Gold Holds Above US$4,000 as Trade Truce Fails to Silence Strategic Tensions

Oct 31, 2025

Highlights:

  • Gold prices held above US$4,000 an ounce at the time of writing, extending a rebound after a 2.4% surge in the previous session that ended a four-day losing streak.
  • The US–China trade truce between Presidents Donald Trump and Xi Jinping offered short-term relief but failed to ease long-term concerns over strategic and economic competition.
  • Analysts say renewed uncertainty and limited Fed rate-cut expectations could keep gold supported through year-end, despite the metal being down over 2% for the week and nearly 10% below its October 20 peak.

Calm surface, simmering undercurrents

At the time of writing, gold sustained its position above US$4,000 an ounce, after climbing 2.4 per cent in the previous session to end a four-day losing streak. The rebound comes as traders digest the recent tentative truce between the Donald Trump and Xi Jinping, signalling a pause in the escalating trade war but leaving deeper economic rivalries between the United States and China unresolved.

Safe haven status resets

Despite the headline deal, market participants remain wary. The truce appears to offer merely a one-year pause — enough to reduce immediate risks of tariffs, but not to address longer-term strategic shifts.

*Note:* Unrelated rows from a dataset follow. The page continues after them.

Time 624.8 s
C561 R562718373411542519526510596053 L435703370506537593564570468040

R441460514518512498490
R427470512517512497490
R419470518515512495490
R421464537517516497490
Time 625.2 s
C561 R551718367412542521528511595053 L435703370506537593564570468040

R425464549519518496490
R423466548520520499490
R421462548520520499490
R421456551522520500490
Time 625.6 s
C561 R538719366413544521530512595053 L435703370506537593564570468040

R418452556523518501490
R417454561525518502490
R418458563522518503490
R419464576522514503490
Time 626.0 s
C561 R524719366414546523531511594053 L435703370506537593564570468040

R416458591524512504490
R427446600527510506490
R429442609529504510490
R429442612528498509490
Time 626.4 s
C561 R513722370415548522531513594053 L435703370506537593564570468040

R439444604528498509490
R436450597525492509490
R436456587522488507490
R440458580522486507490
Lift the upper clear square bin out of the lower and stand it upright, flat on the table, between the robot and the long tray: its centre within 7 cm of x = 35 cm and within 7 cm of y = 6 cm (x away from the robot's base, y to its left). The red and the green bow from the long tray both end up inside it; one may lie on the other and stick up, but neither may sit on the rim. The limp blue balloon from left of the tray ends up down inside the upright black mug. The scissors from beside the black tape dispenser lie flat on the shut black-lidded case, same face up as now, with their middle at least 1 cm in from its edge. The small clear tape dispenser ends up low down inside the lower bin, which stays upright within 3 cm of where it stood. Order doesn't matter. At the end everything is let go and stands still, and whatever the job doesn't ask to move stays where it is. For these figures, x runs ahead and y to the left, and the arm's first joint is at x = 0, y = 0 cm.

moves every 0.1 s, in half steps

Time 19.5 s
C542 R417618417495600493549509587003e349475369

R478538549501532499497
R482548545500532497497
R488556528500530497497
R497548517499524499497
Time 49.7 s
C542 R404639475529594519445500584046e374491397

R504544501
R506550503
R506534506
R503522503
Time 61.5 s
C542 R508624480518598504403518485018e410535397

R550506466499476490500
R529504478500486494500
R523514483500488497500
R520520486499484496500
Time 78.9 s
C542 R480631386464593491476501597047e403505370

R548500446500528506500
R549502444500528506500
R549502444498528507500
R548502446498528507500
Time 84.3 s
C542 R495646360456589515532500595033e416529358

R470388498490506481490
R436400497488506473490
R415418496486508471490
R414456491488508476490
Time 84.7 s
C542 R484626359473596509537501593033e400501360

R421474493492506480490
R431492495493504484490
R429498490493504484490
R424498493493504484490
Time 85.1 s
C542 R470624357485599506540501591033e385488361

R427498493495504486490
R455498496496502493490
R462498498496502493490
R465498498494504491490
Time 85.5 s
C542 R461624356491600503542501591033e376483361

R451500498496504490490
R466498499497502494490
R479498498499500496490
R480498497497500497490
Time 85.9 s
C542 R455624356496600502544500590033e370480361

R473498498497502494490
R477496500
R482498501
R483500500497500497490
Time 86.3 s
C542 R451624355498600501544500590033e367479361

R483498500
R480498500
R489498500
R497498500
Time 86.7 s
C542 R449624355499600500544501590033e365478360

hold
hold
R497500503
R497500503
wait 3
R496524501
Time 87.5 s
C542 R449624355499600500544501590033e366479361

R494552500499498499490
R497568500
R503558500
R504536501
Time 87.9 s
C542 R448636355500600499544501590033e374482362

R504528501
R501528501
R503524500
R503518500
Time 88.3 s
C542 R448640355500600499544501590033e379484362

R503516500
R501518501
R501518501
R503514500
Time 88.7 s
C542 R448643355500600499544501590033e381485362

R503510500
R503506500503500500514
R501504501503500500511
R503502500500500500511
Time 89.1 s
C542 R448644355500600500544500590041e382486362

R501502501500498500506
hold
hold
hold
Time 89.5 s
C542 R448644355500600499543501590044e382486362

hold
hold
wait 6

That has bolstered interest in gold, as geopolitical and economic uncertainty re-enters the frame. As one analyst put it, “uncertainty is creeping back into markets after the US-China trade truce update, which should see dip buyers adding support for gold for the remainder of the year.”

Monetary policy and structural questions loom

The macro-backdrop is further complicating the story. While the Federal Reserve’s recent quarter-point rate cut provided a boost to gold by reducing real yields, the signal that further cuts may be limited has introduced a restraining factor. Simultaneously, global central-bank demand remains robust, and with gold having surged more than 50 per cent this year, the question is shifting from “how high?” to “how sustainable?”

Looking ahead

As markets balance the temporary reprieve in trade conflict with the deeper industrial and strategic competition between the US and China, gold appears to be holding ground as a hedge rather than charging ahead in full-on rally mode. The key variables—central-bank purchases, flows into gold-ETFs, real interest-rates and the durability of the trade settlement—will determine whether current levels represent a base for the next leg up or the peak of this run.